Ничего не ответив, Майкл улыбнулся и продолжил разгружать бездонную сумку. В последнюю очередь он достал продукты: печенье, бутылку газированной воды, банку растворимого кофе.
— Ты хочешь, чтобы я растолстела? Я ни за что не стану такое есть.
— На самом деле это я для себя, — хитро усмехнулся Майкл.
Взяв папку с надписью «Школа», он протянул ее жене.
Мэри с тоской посмотрела на папку, страстно желая оказаться в классе, вместе с учениками. Раскрыв ее, она обнаружила десятки фотографий, присланных малышами, и по спине у нее пробежала леденящая дрожь; она испугалась, что больше никогда не увидит этих детей.
— Я тут подумала… ты только успокойся, это всего лишь мера предосторожности… Наверное, мне нужно привести дела в порядок.
Пододвинув к кровати стул, Майкл тяжело опустился.
— Что?
— Извини, но я просто…
— Нет! Я не хочу и слышать об этом. Мы обязательно выкарабкаемся.
— Знаю, знаю. — Мэри взяла его за руку. — Извини. Просто тебе приходится тратить на меня такие деньги…
— Ни слова больше об этом. Сент-Пьеры никогда не сдаются. — Майкл старался изо всех сил сохранять самообладание. — Никогда.
Послышался негромкий стук в дверь, и в палату заглянул отец Шонесси.
— Здравствуйте, Майкл, Мэри. Я не вовремя?
Майкл сверкнул глазами. Священник даже нарочно не смог бы выбрать более неподходящий момент.
— Отец Шонесси, вы не могли бы зайти через полчаса? — попросила Мэри.
— Ну конечно, конечно.
Кивнув, священник скрылся, осторожно притворив за собой дверь. Гнев Майкла выплеснулся на поверхность.
— Зачем он здесь?
— Я подумала…
Но Мэри не успела договорить. Майкл порывисто встал.
— Не смей! Даже не думай причащаться и готовиться к смерти!
— Майкл, не торопись. Я пригласила отца Шонесси только для того, чтобы поговорить и помолиться.
Мэри тоже была взволнована, но, в отличие от Майкла, ей удавалось сдерживать себя.
Майкл принялся возбужденно расхаживать по тесной палате.
— Помолиться? Ты действительно веришь, что Господь допустил бы это, будь Он милосерден?
Мэри ответила не сразу. Она никак не могла предположить, что ей придется защищать себя, не говоря уж про свои убеждения, перед человеком, которого она любила больше жизни. Гнев ее испарился; она тихо произнесла:
— Майкл, ты должен кое-что понять.
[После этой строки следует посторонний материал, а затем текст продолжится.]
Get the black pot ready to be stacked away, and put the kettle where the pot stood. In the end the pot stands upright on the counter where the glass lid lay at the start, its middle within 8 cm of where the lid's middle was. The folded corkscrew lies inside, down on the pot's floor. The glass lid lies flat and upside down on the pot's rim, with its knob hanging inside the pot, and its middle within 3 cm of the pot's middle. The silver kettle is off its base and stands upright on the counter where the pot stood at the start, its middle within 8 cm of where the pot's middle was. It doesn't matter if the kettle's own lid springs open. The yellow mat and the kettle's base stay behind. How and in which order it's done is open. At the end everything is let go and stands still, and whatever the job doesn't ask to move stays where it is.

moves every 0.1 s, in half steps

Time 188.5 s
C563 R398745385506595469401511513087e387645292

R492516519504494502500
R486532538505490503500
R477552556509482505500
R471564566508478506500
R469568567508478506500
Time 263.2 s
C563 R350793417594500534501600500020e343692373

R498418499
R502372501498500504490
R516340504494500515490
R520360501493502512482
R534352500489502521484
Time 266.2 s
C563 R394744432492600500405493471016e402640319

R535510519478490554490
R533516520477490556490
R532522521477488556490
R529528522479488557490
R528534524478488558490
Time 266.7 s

В годину испытаний я всегда полагалась на две вещи: на тебя и на веру в Бога. Так вот, дорогой, сейчас мне нужно и то и другое.
* * *
Когда Майкл вышел из палаты жены, в клинике уже кипела деловитая суета. На банкетке в коридоре в окружении пожилых дам сидел отец Шонесси. Женщины вели разговоры о прощении, а священник перебирал четки, от долгого употребления стертые до крошечных комочков. Даже не посмотрев в его сторону, Майкл направился по коридору.
— Майкл! — окликнул его отец Шонесси. Остановившись, Майкл обернулся; с его уст не слетело ни звука.
— Как вы? — спросил отец Шонесси.
— Моя жена умирает.
— Вы должны проникнуться верой, Майкл, надежда еще есть. Пойдемте со мной, мы поговорим. Вы сможете помолиться с нами.